During the high-side MOSFET’s on-time, the inductor
current ramps up. During the second half of the switching
cycle, the high-side MOSFET turns off and the low-side
nMOSFET turns on and remains on until either the next
rising edge of the clock arrives or sink current limit is
detected. The inductor releases the stored energy as its
current ramps down, and provides current to the output
(the internal low RDSON pMOS/nMOS switches ensure
high efficiency at full load).
This device also integrates switching frequency selector pin
and individual mode of operation selector pins, enable/
undervoltage lockout (EN/UVLO) pins, programmable
soft-start pins, and open-drain RESET signals for each
output.
Mode of Operation Selection
The logic state of the MODE pins are latched when VCC
and EN/UVLO voltages exceed the respective UVLO
rising thresholds and all internal voltages are ready to
allow LX switching. If the MODE pin is open at power-
up, the corresponding output operates in PFM mode at
light loads. If the MODE pin is grounded at power-up, the
corresponding output operates in constant-frequency
PWM mode at all loads. State changes on the MODE pins
are ignored during normal operation.
PWM Mode Operation
In PWM mode, the inductor current is allowed to go negative.

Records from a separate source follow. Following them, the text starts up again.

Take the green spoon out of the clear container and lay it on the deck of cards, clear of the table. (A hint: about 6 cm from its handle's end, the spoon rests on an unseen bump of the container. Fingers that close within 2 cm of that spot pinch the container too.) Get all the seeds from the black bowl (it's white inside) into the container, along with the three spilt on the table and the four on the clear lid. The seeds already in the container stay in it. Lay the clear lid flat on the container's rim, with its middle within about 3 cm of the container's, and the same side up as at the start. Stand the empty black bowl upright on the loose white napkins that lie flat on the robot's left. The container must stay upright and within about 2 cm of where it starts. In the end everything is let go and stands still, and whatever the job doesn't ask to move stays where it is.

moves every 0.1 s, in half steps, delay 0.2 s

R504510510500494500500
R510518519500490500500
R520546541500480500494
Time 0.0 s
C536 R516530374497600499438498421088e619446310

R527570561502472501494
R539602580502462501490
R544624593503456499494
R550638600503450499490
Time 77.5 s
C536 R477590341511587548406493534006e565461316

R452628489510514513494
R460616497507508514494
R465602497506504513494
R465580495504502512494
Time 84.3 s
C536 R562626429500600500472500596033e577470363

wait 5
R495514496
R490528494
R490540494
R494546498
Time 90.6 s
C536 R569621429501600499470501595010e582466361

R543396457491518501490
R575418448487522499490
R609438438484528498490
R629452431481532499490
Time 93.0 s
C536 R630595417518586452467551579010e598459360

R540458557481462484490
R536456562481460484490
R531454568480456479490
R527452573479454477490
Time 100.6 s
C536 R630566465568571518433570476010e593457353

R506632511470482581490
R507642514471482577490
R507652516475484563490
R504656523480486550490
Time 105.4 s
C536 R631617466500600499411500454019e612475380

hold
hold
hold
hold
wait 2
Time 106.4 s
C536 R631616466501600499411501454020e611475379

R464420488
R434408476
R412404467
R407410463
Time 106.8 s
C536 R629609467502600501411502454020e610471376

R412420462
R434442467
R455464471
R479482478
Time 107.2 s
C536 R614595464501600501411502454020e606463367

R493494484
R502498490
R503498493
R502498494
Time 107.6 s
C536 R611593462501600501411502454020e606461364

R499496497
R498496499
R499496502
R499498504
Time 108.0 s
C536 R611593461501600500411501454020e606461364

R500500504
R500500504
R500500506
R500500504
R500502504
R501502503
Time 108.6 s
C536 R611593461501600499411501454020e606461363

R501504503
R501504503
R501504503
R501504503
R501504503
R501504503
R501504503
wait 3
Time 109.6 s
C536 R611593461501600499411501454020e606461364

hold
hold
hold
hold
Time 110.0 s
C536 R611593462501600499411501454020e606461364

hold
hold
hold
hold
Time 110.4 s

PWM operation provides constant frequency operation at
all loads, and is useful in applications sensitive to switching
frequency. However, the PWM mode of operation gives
lower efficiency at light loads compared to the PFM mode
of operation.
PFM Mode Operation
PFM mode of operation disables negative inductor
current and additionally skips pulses at light loads for high
efficiency. In PFM mode, the inductor current is forced to
a fixed peak of 300mA every clock cycle until the output
rises to 103% of the nominal voltage. Once the output
reaches 103% of the nominal voltage, both the high-side
and low-side FETs are turned off and the device enters
hibernate operation until the load discharges the output to
101% of the nominal voltage. Most of the internal blocks
are turned off in hibernate operation to save quiescent
current. After the output falls below 101% of the nominal
voltage, the device comes out of hibernate operation,
turns on all internal blocks and again commences the
process of delivering pulses of energy to the output until it
reaches 103% of the nominal output voltage.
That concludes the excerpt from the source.